In Labour-run Wales, we have seen the Government using their money where it is most needed, not to support council tax relief for food superstores, which are making exceptional profits, and not for stamp duty for people buying second homes for their holidays. Instead, we have a £2 billion resilience fund, and the Development Bank of Wales investing in small businesses to secure 141,000 jobs. This is successful devolution, but we do need the tools to do the job, and we only get 2% of the money for rail investment for 5% of the population. We need a high-speed link between Bristol, Cardiff, Swansea and west Wales to help connect the Union. We need the shared prosperity fund to be spent in Wales, for Wales and by Wales. We need the Swansea Bay tidal lagoon that was promised, and we need electrification of the railways. There is much that we need, but we are not getting our fair share and we did not hear anything about that in the Budget.
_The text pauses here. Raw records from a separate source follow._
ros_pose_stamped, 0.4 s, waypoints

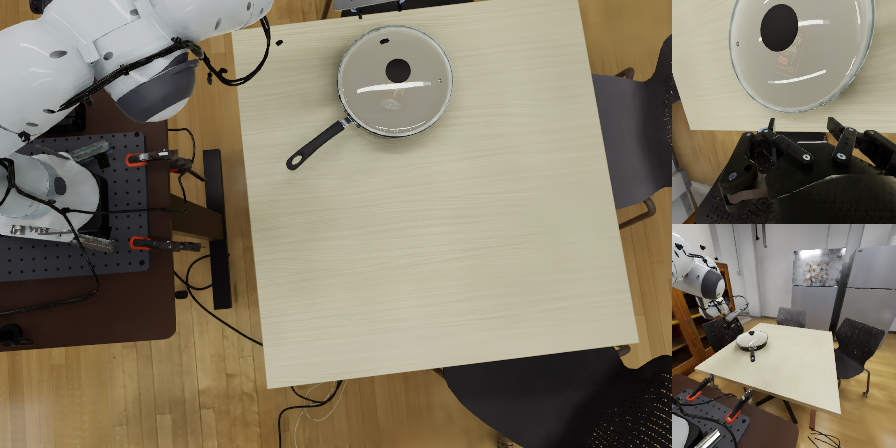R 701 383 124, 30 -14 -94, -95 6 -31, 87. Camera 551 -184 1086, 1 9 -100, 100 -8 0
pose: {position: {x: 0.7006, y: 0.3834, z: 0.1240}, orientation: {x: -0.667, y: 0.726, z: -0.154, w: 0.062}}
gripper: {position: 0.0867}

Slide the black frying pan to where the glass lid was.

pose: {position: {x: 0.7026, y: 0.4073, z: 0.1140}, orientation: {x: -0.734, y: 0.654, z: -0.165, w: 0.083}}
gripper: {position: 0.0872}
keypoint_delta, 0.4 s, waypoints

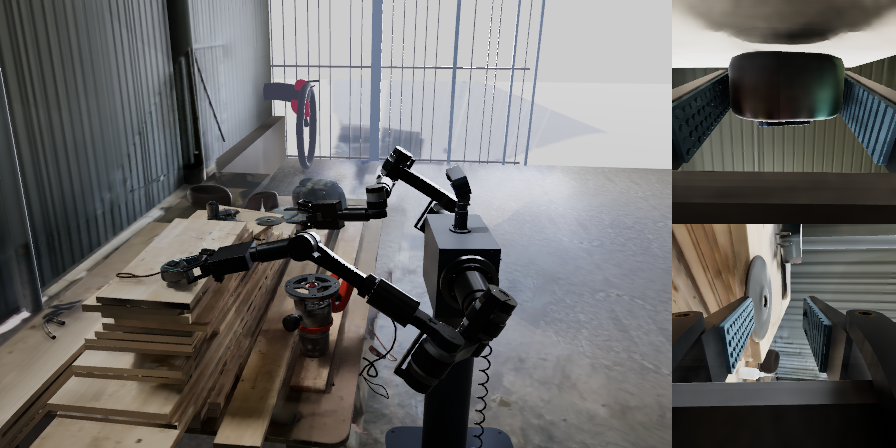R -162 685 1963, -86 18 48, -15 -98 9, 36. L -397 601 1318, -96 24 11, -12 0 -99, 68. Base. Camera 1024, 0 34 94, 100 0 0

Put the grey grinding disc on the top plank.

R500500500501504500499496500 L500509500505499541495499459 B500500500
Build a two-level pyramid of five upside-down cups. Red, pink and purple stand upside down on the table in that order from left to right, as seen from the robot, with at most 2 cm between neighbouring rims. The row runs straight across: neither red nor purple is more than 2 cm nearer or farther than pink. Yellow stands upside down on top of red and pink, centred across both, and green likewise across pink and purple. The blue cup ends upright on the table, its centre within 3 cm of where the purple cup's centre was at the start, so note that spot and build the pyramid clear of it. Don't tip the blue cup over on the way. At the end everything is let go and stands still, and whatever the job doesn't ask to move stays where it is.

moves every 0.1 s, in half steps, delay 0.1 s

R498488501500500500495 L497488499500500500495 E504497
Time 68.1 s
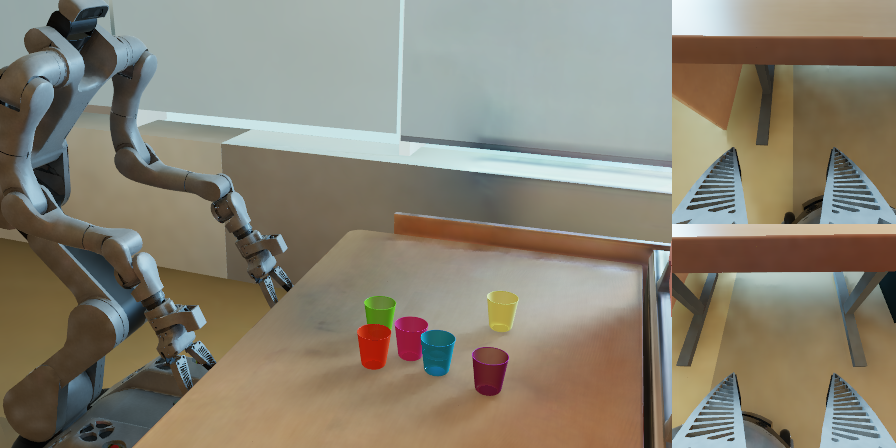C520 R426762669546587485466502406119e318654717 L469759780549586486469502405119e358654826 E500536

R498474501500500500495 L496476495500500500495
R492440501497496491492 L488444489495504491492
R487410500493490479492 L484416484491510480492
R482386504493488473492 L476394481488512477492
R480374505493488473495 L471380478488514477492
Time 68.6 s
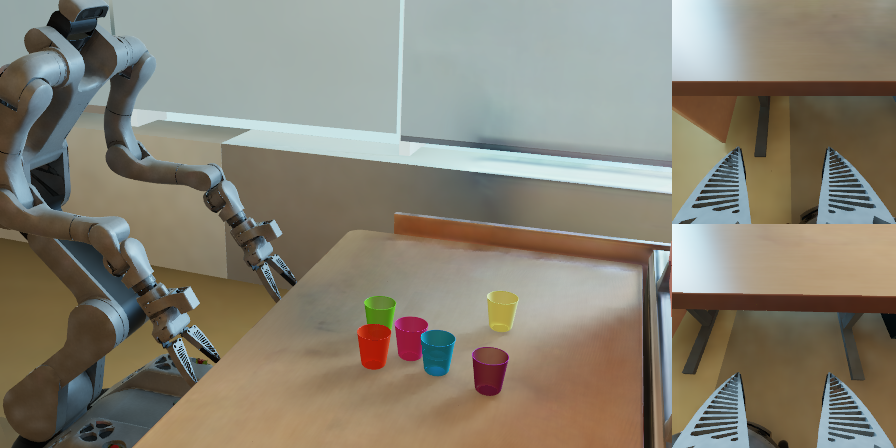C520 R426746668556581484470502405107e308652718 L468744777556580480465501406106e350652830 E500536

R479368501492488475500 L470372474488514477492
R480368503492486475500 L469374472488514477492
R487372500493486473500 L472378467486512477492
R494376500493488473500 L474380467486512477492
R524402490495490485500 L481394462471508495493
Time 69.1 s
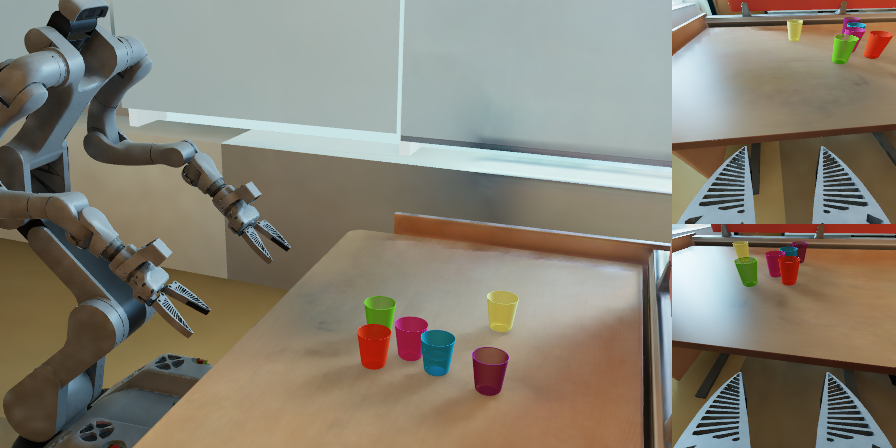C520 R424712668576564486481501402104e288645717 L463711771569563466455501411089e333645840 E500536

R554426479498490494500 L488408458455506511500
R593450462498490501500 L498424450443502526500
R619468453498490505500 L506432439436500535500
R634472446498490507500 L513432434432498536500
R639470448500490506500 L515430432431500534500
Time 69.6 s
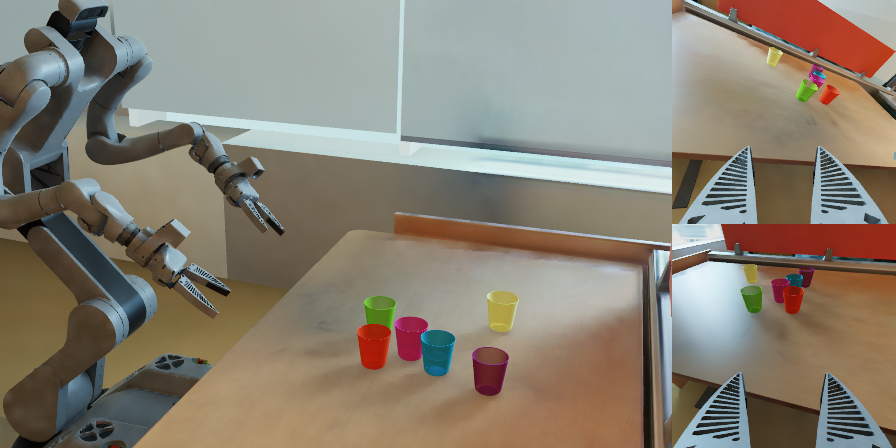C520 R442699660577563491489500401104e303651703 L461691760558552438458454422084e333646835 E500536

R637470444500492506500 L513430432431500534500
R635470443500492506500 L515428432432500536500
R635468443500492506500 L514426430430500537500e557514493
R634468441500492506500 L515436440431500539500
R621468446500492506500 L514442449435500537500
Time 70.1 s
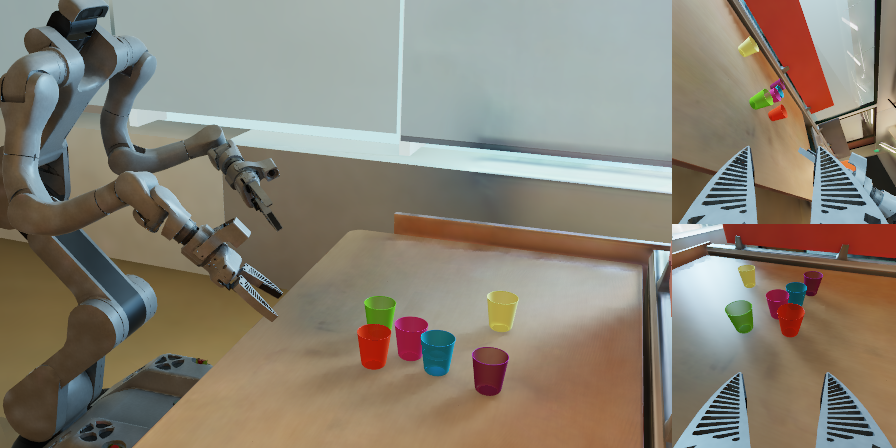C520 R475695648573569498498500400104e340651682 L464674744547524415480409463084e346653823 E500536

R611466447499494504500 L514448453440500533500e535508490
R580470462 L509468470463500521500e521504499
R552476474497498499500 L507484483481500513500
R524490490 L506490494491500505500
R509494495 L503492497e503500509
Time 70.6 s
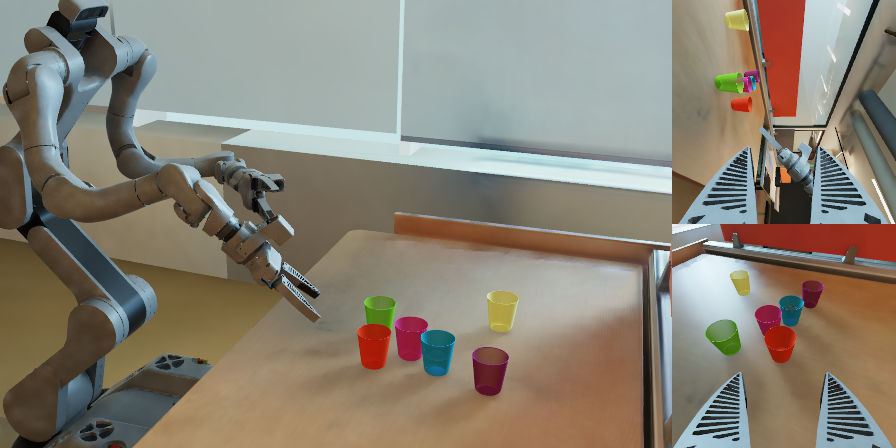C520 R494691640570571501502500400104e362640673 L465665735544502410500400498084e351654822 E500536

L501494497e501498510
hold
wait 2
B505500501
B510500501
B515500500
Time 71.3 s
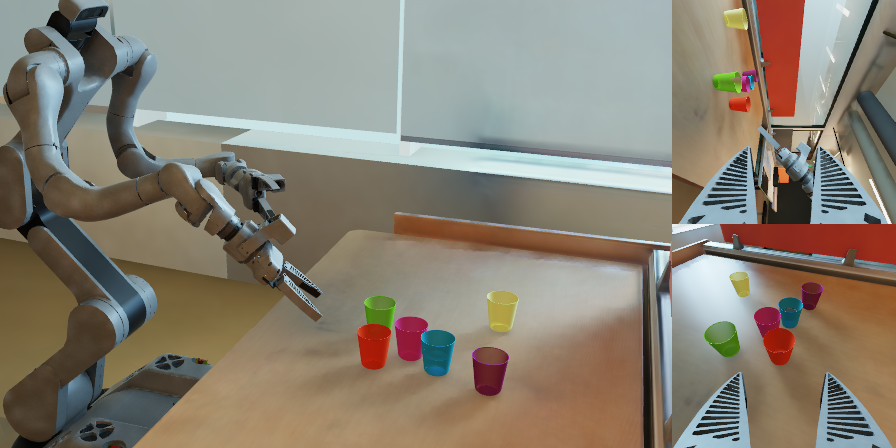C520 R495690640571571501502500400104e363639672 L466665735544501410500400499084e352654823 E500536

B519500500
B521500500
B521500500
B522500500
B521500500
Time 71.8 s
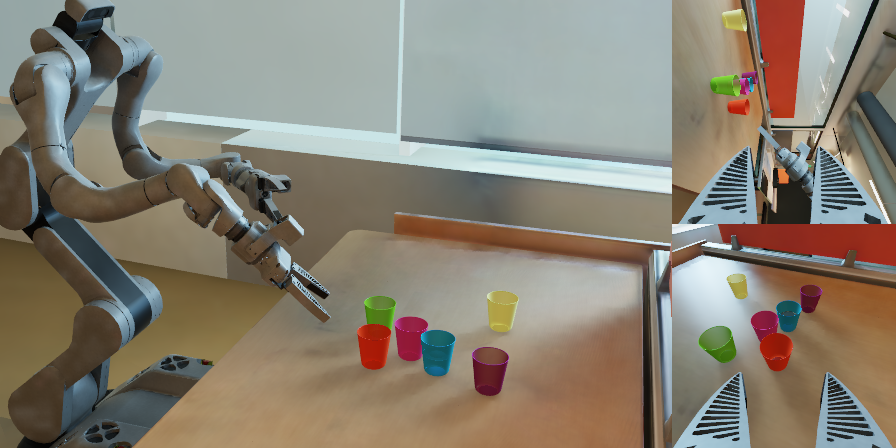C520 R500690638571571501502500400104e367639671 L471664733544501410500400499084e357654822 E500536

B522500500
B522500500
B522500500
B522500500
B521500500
We need a fairer future in Britain. There are 6.6 million people who are hungry and in food insecurity each day. We need to double the number of co-operatives. We need to target investment to smaller companies, particularly those that are committed to net zero, with local jobs that reduce inequality. We need to invest in children from poorer backgrounds who have lost out the most in terms of education, and we need to invest in sustainable transport. After all, 64,000 people a year are dying prematurely from toxic air. Again, there was nothing about that.

Labour increased the size of the economy by 40% in the 10 years to 2008 and in so doing doubled the health service and the education service. We need a Labour Government to have inclusive growth and to balance the books, and we will not get one until the next election.